Acknowledging these limitations, one must emphasize that HIFU in dermatology is still in its infancy. The current evidence base, while promising, is composed mainly of pilot studies, small case series, and short-term follow-ups. There is an inherent publication bias towards positive outcomes in such novel therapies, and the absence of randomized controlled trials means we lack head-to-head comparisons (apart from anecdotal observations) with standard treatments. A call for controlled studies is prudent—for example, a randomized trial of HIFU vs. PDT for extensive AK, or HIFU vs. surgery or cryotherapy for low-risk BCC, would help define relative efficacy, cosmetic results, and patient quality of life.”

In summary, we have clarified throughout the revised manuscript that the current evidence remains preliminary, non-comparative, and hypothesis-generating, and that well-designed randomized controlled trials are needed to establish the definitive role of HIFU in dermatologic oncology and benign indications.

Comments 3: Table 1 is formatted in a way that makes it challenging for readers to extract any information.

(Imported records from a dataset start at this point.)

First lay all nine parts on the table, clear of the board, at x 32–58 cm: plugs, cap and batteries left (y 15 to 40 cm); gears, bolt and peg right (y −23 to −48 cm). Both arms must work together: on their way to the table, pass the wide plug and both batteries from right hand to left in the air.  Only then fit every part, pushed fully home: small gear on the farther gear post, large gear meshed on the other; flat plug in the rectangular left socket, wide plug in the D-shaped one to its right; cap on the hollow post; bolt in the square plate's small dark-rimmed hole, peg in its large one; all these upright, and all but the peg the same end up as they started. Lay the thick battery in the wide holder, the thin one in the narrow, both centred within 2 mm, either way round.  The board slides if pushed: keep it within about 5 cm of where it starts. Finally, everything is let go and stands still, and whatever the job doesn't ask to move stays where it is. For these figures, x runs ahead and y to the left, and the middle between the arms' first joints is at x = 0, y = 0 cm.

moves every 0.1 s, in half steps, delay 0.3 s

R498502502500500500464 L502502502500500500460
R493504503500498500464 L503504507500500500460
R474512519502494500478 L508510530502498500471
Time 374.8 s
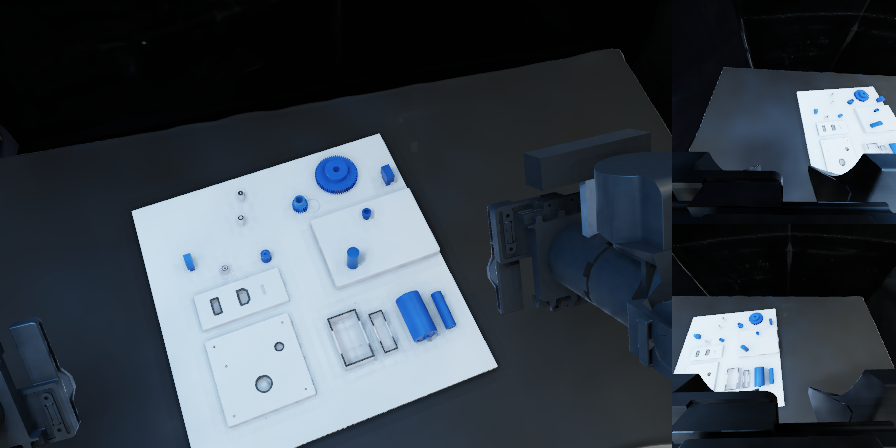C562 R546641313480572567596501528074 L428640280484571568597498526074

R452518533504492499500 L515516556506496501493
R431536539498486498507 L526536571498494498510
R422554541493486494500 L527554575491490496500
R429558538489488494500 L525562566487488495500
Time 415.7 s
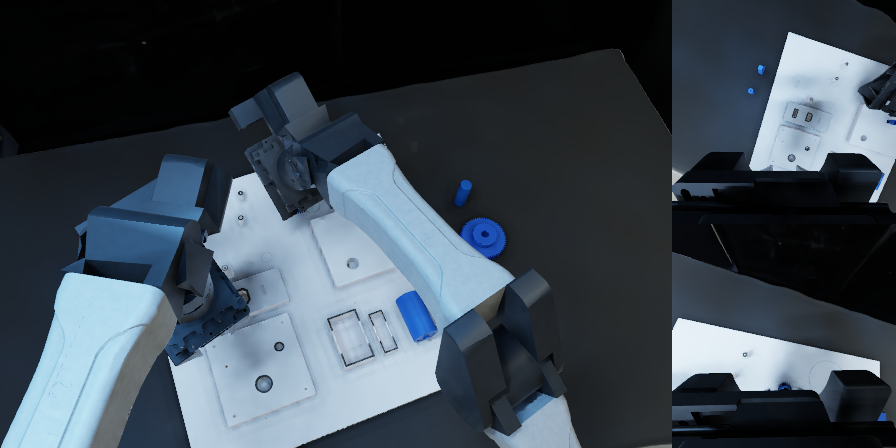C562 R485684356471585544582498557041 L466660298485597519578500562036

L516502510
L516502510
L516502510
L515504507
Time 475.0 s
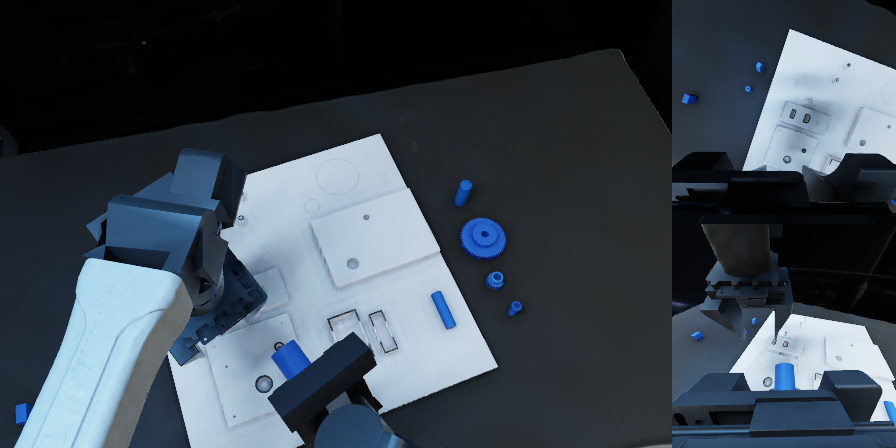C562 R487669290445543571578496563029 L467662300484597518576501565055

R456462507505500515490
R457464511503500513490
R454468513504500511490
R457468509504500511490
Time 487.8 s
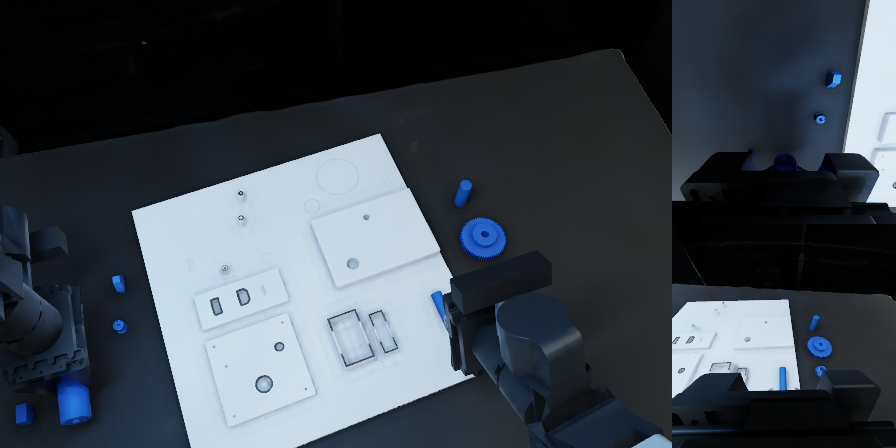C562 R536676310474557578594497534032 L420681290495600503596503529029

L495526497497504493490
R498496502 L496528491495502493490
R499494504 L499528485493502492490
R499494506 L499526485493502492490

Response 3: We thank the reviewer for this helpful comment. Table 1 has been reformatted according to the official MDPI style guidelines to improve clarity and readability. The revised version now presents the data in a structured, consistent layout that facilitates comparison across studies and parameters. The updated table can be found on pages 19–20 of the revised manuscript.

 

Once again, we sincerely appreciate your valuable feedback and constructive suggestions, which have helped us improve the quality of our manuscript.

Best regards,

Bartosz Woźniak

 

Round 2

Reviewer 3 Report

Comments and Suggestions for Authors

The responses of the authors are reasonable. I accept their expertise in this area.